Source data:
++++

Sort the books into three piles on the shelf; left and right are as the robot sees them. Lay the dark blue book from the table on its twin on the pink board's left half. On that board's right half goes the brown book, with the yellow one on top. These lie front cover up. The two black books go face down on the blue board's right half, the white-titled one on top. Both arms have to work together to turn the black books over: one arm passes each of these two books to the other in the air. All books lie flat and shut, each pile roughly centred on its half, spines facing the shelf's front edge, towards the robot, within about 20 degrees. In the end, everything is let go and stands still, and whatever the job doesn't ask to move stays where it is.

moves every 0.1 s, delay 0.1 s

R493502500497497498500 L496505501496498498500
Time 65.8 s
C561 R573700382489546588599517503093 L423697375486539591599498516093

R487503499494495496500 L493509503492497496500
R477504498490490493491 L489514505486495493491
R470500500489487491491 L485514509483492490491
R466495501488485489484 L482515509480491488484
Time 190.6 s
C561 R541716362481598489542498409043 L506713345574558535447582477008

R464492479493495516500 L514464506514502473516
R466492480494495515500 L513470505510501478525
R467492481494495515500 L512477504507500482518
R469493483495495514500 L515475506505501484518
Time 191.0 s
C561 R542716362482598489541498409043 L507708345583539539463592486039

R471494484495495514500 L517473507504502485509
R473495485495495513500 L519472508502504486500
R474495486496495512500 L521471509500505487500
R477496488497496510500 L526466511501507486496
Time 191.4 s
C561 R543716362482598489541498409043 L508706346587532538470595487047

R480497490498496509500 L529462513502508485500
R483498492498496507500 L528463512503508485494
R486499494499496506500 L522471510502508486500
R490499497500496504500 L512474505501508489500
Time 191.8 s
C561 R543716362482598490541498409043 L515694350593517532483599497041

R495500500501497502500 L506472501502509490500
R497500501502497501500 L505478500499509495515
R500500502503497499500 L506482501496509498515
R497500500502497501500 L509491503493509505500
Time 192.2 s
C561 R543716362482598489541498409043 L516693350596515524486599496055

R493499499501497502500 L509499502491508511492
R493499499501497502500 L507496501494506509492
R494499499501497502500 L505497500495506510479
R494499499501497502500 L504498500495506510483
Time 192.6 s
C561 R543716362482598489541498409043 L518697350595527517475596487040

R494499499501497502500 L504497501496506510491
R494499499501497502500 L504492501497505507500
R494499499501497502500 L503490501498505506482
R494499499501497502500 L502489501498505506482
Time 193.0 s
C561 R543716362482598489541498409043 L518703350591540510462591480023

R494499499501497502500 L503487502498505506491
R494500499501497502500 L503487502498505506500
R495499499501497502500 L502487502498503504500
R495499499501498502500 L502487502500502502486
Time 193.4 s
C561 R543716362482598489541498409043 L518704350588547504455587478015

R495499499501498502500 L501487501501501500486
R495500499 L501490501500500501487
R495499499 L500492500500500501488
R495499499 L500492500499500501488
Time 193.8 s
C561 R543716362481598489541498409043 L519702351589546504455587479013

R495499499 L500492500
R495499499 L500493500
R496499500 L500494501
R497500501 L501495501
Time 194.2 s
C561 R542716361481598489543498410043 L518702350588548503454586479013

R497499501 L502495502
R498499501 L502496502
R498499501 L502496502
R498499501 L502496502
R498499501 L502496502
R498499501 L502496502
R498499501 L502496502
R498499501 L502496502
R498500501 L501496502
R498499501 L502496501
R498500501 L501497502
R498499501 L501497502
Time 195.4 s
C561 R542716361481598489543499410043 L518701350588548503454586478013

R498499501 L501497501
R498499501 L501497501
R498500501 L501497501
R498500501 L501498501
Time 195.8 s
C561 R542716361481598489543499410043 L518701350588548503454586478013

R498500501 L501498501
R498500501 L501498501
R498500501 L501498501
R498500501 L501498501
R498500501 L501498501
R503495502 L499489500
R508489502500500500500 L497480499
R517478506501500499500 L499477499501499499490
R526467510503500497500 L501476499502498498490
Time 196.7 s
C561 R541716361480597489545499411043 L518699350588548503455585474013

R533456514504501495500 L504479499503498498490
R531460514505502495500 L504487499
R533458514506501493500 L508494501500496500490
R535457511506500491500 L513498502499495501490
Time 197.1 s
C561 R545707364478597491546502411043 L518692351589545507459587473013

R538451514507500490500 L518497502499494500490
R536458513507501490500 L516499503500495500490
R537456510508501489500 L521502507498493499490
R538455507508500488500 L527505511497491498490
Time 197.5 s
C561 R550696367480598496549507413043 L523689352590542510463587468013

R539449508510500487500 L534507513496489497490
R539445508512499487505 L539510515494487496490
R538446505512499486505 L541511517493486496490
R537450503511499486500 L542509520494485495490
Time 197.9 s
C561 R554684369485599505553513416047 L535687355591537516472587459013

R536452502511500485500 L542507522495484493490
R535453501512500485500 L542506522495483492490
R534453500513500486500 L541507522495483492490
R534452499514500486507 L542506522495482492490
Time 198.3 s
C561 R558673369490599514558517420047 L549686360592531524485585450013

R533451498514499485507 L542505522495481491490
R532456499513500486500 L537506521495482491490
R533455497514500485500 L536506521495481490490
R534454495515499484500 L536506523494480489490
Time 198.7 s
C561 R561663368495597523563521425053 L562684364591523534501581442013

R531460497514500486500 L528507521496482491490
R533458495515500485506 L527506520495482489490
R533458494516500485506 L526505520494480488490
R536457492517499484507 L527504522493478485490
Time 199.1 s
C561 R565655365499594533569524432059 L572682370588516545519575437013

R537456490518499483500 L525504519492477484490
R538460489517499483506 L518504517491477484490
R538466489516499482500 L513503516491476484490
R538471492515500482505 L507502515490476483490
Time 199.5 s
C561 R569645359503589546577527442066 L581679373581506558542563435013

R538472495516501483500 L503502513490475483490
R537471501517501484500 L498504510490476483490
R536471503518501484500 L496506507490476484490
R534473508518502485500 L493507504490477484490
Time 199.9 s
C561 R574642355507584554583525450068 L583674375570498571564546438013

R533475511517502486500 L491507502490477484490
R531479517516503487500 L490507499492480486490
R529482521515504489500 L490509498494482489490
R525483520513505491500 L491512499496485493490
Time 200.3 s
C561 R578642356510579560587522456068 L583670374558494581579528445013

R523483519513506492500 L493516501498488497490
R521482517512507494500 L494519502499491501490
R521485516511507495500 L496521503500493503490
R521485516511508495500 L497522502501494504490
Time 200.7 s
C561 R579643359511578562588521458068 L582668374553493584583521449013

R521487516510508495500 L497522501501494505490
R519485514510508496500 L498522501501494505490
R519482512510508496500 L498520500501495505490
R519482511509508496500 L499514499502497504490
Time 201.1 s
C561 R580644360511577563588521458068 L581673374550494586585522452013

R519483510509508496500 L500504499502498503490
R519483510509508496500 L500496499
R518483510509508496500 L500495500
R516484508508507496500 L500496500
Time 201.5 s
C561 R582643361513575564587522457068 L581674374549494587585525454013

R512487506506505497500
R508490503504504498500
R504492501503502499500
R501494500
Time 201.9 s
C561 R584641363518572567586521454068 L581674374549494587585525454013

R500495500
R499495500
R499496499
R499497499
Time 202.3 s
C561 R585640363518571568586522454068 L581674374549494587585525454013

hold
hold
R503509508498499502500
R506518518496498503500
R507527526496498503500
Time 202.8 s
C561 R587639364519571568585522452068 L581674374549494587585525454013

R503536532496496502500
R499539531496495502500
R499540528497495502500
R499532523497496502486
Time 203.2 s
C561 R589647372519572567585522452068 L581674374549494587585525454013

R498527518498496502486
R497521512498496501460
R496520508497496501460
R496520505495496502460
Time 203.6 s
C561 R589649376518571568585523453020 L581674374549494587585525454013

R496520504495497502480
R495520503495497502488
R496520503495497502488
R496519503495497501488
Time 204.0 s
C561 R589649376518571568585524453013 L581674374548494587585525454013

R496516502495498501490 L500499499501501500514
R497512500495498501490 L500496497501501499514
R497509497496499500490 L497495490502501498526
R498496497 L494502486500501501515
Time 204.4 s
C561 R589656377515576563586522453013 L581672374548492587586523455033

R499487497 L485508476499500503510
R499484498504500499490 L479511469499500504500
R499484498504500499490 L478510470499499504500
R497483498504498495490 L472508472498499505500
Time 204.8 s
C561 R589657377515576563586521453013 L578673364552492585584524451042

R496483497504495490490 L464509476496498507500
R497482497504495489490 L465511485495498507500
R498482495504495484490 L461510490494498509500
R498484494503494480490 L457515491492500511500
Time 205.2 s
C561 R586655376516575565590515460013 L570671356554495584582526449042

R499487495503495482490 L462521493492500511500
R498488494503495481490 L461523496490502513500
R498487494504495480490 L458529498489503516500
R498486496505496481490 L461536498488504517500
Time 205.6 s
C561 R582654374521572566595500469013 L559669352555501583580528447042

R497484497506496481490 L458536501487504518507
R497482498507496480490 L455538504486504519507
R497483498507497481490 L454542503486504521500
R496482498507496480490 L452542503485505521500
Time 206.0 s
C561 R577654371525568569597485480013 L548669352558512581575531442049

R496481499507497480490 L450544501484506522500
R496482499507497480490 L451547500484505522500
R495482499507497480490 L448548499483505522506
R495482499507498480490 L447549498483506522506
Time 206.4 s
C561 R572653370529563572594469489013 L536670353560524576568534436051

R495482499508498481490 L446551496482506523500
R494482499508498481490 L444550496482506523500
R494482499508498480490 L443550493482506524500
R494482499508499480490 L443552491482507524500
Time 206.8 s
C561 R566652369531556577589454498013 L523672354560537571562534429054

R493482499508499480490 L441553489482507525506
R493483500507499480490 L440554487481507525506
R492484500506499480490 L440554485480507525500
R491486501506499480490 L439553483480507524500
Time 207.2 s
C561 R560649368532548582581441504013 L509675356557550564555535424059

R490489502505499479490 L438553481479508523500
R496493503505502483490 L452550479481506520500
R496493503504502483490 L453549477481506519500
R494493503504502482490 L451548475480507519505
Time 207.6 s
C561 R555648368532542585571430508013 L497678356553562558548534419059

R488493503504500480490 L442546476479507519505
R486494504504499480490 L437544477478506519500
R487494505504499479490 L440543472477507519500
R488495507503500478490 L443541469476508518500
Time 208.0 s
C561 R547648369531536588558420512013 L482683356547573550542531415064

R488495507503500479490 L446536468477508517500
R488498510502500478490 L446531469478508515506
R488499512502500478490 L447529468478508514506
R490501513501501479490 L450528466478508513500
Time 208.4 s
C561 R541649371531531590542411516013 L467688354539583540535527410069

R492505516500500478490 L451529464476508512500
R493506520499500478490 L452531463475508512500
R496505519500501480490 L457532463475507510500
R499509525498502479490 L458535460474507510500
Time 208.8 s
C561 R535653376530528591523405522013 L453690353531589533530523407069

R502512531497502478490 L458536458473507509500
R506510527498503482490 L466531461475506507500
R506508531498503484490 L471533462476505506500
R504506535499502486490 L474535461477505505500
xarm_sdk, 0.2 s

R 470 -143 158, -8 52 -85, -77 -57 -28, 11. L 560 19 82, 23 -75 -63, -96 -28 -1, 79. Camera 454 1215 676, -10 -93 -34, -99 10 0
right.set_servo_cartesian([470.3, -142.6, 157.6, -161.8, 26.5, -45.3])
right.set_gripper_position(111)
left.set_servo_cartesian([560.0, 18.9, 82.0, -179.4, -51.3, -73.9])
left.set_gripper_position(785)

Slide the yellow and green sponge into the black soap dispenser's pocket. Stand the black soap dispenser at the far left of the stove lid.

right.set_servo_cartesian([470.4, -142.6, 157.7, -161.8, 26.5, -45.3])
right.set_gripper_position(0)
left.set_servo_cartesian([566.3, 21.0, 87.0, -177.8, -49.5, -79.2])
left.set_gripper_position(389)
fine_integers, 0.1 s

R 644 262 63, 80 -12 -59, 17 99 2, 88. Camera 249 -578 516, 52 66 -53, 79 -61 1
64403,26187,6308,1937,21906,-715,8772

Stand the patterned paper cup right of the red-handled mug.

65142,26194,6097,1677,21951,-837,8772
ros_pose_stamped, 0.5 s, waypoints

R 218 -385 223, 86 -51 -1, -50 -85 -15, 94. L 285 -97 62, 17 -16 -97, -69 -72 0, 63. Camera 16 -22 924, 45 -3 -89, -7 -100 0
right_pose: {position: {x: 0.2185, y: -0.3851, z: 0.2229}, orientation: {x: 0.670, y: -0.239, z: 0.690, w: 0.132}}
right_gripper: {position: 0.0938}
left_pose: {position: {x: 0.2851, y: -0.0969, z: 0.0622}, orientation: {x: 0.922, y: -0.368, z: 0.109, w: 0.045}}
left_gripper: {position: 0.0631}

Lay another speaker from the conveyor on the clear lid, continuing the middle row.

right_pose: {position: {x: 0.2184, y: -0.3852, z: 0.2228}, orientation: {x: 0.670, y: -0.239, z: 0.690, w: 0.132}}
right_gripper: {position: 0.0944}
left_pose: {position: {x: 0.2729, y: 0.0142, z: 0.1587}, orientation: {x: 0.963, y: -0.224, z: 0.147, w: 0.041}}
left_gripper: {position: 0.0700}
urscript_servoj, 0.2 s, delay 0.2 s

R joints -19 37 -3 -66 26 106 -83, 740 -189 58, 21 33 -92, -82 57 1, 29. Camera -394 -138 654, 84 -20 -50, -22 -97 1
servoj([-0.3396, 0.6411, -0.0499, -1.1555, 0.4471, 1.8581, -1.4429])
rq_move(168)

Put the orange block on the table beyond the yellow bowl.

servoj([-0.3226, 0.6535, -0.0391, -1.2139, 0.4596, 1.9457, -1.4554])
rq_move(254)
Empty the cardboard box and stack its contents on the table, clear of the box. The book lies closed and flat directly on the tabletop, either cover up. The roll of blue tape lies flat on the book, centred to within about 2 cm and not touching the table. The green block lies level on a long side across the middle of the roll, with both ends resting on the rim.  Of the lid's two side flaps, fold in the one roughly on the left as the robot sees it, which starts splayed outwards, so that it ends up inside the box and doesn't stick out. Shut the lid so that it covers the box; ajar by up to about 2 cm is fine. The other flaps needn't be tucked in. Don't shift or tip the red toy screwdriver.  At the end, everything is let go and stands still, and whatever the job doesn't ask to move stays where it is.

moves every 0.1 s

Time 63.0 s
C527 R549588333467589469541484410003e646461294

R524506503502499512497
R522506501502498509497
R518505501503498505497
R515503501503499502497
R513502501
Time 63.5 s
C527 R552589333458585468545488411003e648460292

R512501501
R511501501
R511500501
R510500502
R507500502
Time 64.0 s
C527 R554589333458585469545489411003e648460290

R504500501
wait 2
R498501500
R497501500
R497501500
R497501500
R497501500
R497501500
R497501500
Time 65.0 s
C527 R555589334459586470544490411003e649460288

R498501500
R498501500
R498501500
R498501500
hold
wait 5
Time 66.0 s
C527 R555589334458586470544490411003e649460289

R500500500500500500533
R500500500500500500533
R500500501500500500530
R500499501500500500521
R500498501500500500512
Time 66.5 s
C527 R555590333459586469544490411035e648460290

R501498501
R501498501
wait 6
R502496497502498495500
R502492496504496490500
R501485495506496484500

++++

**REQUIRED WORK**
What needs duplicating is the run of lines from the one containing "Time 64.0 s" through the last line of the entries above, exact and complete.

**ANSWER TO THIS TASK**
Time 64.0 s
C527 R554589333458585469545489411003e648460290

R504500501
wait 2
R498501500
R497501500
R497501500
R497501500
R497501500
R497501500
R497501500
Time 65.0 s
C527 R555589334459586470544490411003e649460288

R498501500
R498501500
R498501500
R498501500
hold
wait 5
Time 66.0 s
C527 R555589334458586470544490411003e649460289

R500500500500500500533
R500500500500500500533
R500500501500500500530
R500499501500500500521
R500498501500500500512
Time 66.5 s
C527 R555590333459586469544490411035e648460290

R501498501
R501498501
wait 6
R502496497502498495500
R502492496504496490500
R501485495506496484500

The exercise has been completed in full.